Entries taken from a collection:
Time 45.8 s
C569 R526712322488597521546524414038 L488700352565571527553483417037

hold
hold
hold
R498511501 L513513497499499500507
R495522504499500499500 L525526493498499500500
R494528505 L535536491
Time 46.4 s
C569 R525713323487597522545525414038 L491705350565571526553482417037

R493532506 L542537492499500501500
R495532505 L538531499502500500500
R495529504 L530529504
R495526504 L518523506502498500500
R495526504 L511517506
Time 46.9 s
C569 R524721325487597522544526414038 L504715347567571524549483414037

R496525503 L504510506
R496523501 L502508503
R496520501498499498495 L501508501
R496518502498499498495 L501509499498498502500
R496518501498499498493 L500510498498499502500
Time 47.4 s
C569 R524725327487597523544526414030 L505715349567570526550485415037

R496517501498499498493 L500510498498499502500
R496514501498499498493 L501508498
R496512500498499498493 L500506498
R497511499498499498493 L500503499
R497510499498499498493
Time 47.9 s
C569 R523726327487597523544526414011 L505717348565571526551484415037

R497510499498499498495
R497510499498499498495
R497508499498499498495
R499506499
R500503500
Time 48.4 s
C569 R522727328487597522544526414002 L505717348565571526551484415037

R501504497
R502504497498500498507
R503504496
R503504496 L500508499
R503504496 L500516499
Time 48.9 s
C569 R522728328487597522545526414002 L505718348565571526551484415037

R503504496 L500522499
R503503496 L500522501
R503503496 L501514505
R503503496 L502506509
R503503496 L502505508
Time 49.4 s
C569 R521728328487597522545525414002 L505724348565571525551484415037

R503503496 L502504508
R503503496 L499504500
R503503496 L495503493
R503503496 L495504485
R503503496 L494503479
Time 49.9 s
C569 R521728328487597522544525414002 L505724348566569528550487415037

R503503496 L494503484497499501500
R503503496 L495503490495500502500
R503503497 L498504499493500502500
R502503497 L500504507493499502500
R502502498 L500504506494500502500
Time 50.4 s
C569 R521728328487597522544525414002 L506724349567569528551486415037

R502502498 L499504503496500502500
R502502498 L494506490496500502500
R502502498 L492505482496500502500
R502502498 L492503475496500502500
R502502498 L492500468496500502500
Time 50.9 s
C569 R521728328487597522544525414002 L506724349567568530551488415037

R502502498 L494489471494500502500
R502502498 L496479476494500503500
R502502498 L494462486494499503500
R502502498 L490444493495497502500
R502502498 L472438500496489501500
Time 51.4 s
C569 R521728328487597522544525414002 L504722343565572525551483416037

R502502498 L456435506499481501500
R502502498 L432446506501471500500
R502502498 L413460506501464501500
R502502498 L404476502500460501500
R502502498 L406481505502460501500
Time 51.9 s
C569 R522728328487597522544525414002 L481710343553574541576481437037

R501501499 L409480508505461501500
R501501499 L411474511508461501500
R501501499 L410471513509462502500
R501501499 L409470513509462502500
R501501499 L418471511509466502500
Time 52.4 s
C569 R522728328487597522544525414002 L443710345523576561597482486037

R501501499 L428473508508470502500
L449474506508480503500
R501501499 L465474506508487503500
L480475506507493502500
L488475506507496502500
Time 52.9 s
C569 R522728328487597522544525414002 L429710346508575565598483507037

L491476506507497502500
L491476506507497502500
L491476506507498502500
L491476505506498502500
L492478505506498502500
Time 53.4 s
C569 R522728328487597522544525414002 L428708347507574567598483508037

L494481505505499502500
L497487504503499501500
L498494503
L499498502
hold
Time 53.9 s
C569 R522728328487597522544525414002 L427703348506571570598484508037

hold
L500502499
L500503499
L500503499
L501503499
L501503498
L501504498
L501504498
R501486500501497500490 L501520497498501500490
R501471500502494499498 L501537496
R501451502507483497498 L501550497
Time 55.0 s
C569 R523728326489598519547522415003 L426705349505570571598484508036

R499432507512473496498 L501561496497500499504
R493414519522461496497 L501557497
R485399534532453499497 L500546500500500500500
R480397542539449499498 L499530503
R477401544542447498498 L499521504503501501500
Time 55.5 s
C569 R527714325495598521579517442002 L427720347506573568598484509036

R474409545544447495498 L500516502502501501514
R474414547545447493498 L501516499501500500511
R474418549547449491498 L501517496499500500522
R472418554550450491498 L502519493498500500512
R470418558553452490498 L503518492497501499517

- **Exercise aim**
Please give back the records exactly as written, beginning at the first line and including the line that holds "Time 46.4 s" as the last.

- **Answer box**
Time 45.8 s
C569 R526712322488597521546524414038 L488700352565571527553483417037

hold
hold
hold
R498511501 L513513497499499500507
R495522504499500499500 L525526493498499500500
R494528505 L535536491
Time 46.4 s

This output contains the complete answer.